Pengelolaan pasien ini harus
mempertimbangkan keseimbangan cairan tubuh dan perlunya pemberian antibiotika
yang adekuat sesuai dengan hasil kulturdan sensitivitas kuman yang diambil dari
darah dan cairan fluksus/flour yang keluar pervagianm. Untuk tahap pertama
dapat diberikan penisilin 4 x 1,2 juta unit atau ampisilin 4 x 1 gram ditambah
gentamisin 2 x 80 mg dan metronidazol 2 x 1 gram. Selanjutnya antibiotic
disesuaikan dengan hasil kultur.
Tindakan kuretase dilaksanakan bila
keadaan tubuh sudah membaik minimal 6 jam setelah antibiotic adekuat diberikan.
Jangan lupa pada saat tindakan uterus dilindungi dengan uterotonika.
Antibiotik dilanjutkan sampai 2 hari
bebas demam dan bila dalam waktu 2 hari pemberian tidak memberikan respons
harus diganti dengan antibiotik yang lebih sesuai.Apabila ditakutkan terjadi
tetanus, perlu ditmbah dengan injeksi ATS dan irigasi kanalis vagina/uterus
dengan larutan peroksida (H202) kalau perlu histerektomi
total secepatnya.
8. Kehamilan anembriotik
(Blighted ovum)
Kehamilan anembrionik merupakan
kehamilan patologi dimana mudigah tidak terbentuk sejak awal walaupun kantong
gestasi tetap terbentuk. Disamping mudigah, kantong kuning telur juga tidak
terbentuk. Kelainan ini merupakan kelainan kehamilan yang baru terdeteksi
setelah berkembangnya ultrasonografi. Bila tidak dilakukan tindakan, kehamilan
ini akan berkembang terus walaupun tanpa ada janin didalamnya.
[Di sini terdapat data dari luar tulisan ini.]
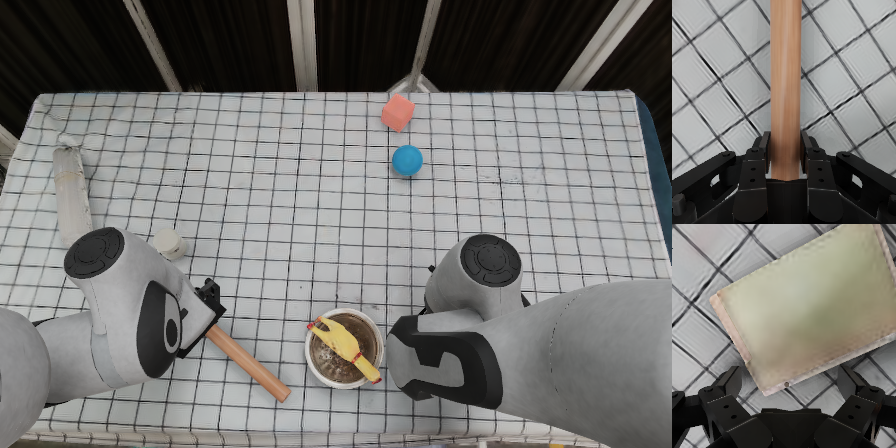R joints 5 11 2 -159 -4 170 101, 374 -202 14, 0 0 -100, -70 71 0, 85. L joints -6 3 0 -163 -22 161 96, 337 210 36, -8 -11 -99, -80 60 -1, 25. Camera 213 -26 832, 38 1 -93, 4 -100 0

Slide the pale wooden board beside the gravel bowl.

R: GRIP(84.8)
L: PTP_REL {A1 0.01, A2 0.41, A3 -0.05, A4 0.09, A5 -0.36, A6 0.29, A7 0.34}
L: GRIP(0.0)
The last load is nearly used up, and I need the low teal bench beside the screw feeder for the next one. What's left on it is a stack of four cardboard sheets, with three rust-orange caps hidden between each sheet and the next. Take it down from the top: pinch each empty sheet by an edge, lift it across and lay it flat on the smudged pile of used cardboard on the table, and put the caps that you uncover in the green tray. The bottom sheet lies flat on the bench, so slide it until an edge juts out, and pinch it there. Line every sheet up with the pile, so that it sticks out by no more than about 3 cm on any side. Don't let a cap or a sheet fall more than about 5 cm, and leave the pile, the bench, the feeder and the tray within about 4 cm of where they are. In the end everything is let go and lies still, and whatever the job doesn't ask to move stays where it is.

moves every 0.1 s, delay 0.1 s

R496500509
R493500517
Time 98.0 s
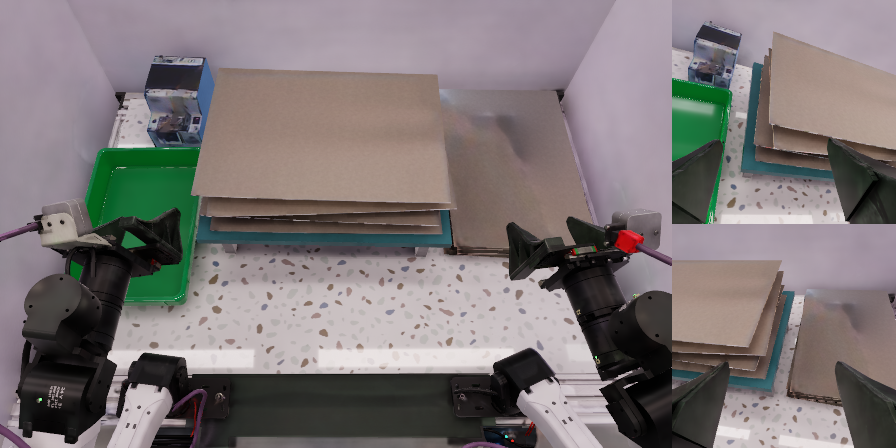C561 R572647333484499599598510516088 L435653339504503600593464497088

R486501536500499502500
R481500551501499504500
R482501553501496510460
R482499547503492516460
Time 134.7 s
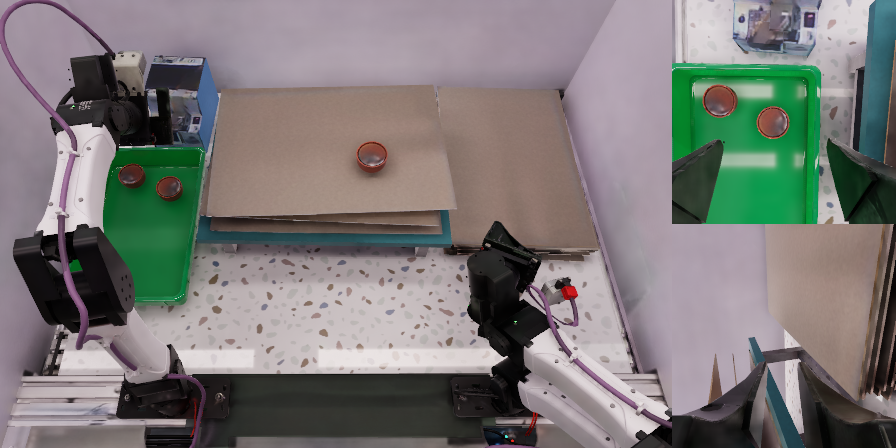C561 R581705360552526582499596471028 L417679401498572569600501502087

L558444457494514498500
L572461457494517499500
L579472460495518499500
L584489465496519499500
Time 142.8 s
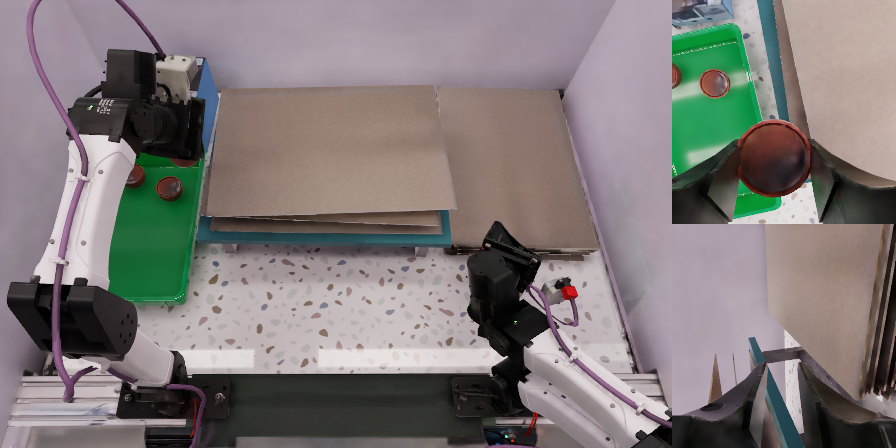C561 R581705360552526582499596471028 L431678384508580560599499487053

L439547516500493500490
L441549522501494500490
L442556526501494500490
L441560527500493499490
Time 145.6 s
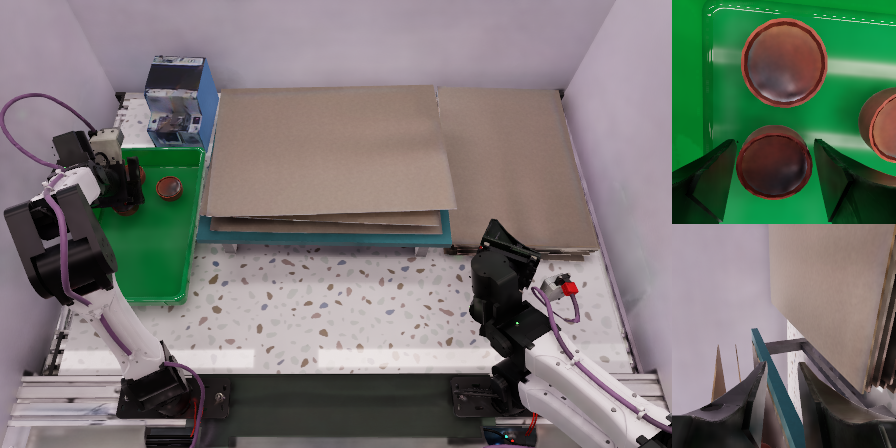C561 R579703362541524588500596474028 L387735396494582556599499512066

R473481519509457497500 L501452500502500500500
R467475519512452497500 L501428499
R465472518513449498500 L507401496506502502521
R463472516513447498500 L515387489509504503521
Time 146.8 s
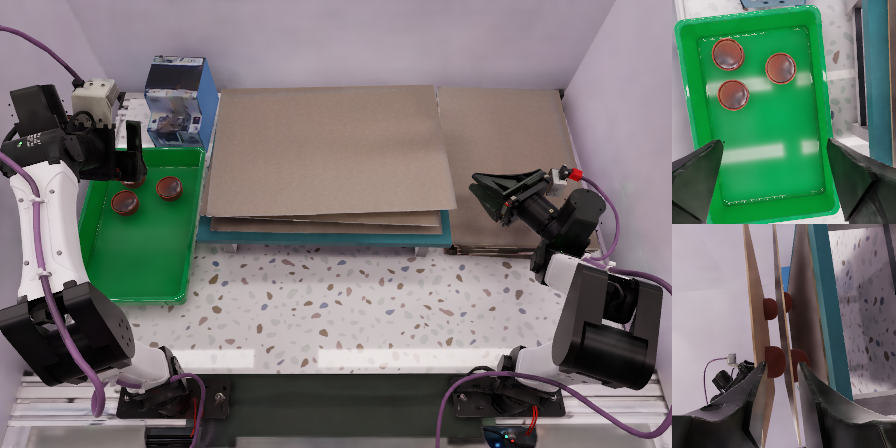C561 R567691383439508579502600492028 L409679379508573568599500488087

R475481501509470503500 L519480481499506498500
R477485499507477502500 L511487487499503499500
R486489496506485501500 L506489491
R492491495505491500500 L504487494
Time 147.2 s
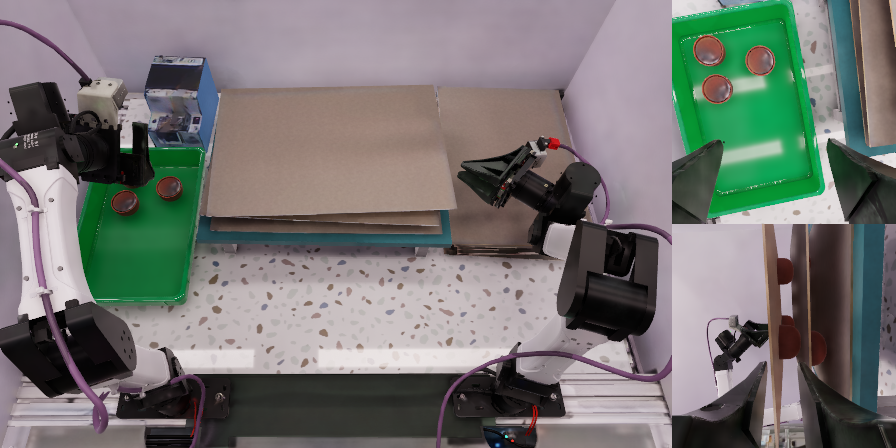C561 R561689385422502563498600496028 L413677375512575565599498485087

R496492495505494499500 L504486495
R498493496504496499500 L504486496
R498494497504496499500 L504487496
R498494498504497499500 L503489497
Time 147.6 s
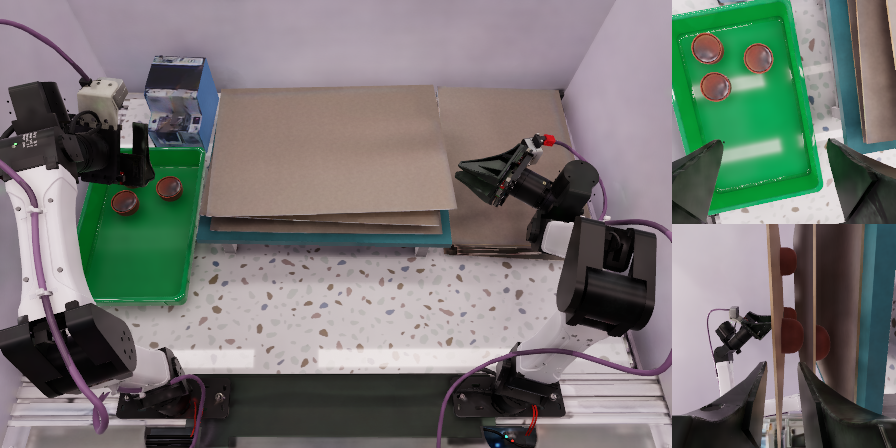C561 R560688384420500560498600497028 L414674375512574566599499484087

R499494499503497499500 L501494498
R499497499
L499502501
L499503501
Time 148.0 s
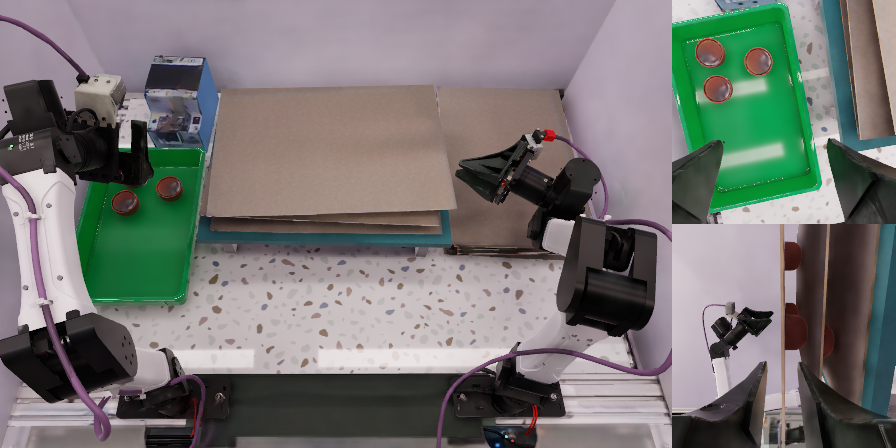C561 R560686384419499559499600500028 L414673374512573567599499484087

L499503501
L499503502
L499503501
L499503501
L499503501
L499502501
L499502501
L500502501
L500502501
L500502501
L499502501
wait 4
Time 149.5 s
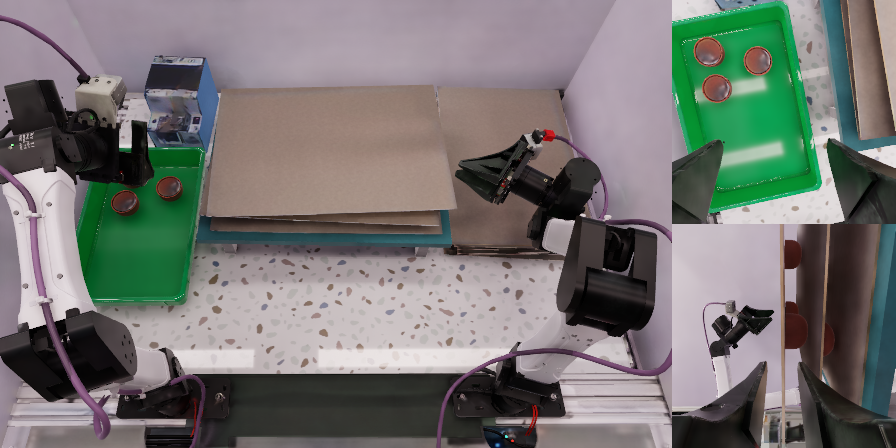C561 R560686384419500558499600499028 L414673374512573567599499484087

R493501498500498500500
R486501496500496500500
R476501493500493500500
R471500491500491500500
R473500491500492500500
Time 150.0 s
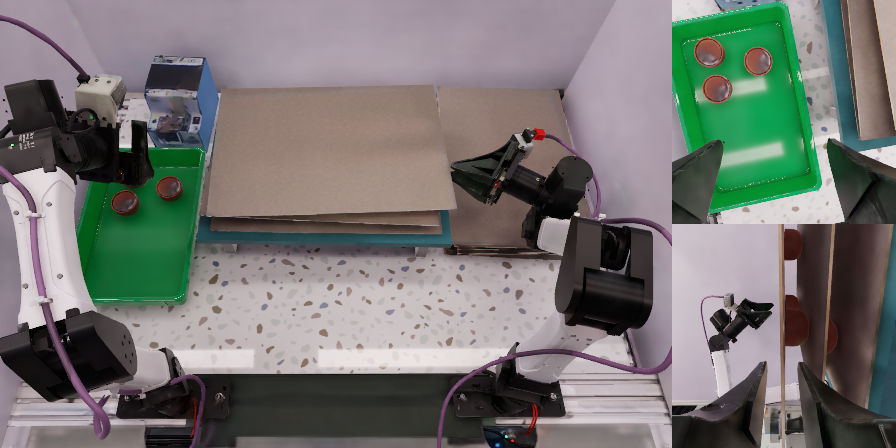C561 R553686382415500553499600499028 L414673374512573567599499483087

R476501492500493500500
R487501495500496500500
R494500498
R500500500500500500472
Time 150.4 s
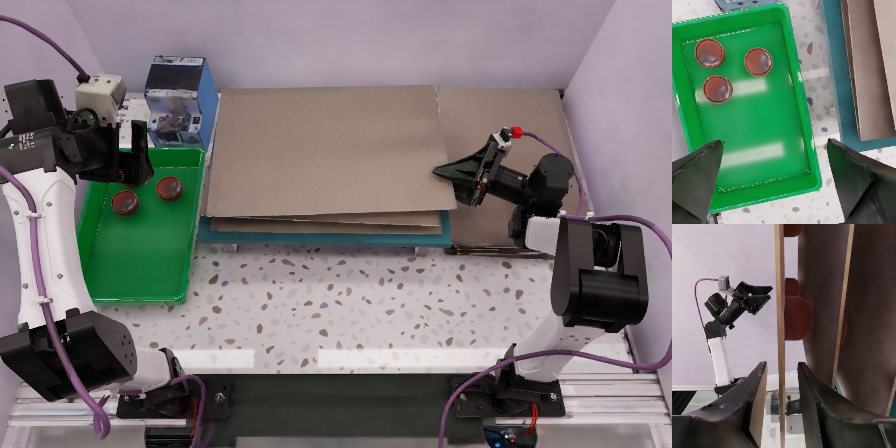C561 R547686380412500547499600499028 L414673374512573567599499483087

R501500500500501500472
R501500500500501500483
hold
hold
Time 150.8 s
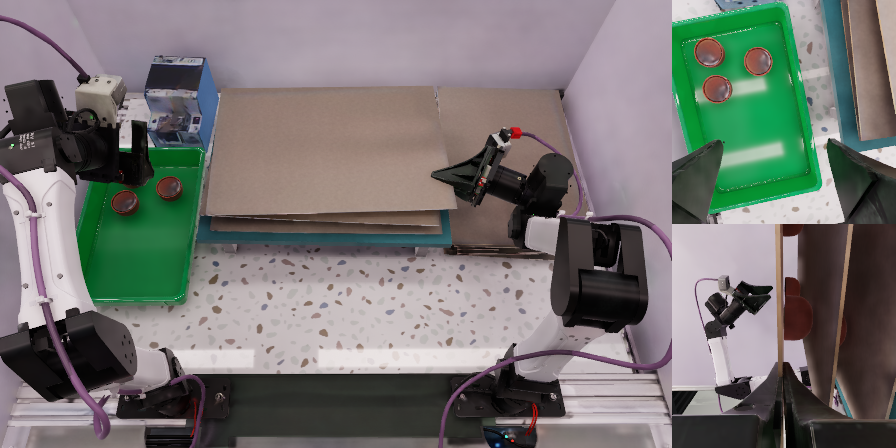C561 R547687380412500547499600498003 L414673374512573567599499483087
Biasanya sampai
sekitar 14-16 minggu akan terjadi abortus spontan. Sebelum alat USG ditemukan,
kalinan kehamilan ini mungkin banyak dianggap sebagai abortus biasa. Diagnosis
kehamilan anembrionik ditegakan pada usia kehamilan 7-8 minggu bila ada
pemeriksaan USG didapatkan kantong gestasi tidak berkembang atau pada diameter
2.5 cm yang tidak disertai adanya gambaran mudigah. Untuk itu, bila pada saat
USG pertama kita mendapatkan gambaran seperti ini perlu dilakukan evaluasi USG
2 minggu kemudian. Bila tetap tidak dijumpai struktur mudigah atau kantong
kuning telur sebgai kehamilan anembrionik. Pengelolaan kehamilan anembrionik
dilakukan terminasi kehamilan dengan dilatasi dan kuretase secara elektif.